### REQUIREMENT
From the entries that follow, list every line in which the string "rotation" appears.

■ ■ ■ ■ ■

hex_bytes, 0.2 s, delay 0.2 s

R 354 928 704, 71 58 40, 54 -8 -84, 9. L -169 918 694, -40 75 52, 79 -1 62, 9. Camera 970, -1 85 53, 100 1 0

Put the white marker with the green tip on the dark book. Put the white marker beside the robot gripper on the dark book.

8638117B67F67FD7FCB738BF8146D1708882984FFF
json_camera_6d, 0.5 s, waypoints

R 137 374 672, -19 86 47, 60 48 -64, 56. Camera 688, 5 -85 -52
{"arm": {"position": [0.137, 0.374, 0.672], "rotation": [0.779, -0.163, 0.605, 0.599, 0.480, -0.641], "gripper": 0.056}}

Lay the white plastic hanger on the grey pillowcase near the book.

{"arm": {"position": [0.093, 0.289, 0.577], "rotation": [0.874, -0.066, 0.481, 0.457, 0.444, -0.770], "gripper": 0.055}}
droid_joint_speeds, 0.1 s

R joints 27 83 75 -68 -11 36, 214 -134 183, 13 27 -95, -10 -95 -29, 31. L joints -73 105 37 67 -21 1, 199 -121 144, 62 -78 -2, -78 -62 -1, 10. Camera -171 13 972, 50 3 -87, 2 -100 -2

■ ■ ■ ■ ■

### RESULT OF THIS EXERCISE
{"arm": {"position": [0.137, 0.374, 0.672], "rotation": [0.779, -0.163, 0.605, 0.599, 0.480, -0.641], "gripper": 0.056}}
{"arm": {"position": [0.093, 0.289, 0.577], "rotation": [0.874, -0.066, 0.481, 0.457, 0.444, -0.770], "gripper": 0.055}}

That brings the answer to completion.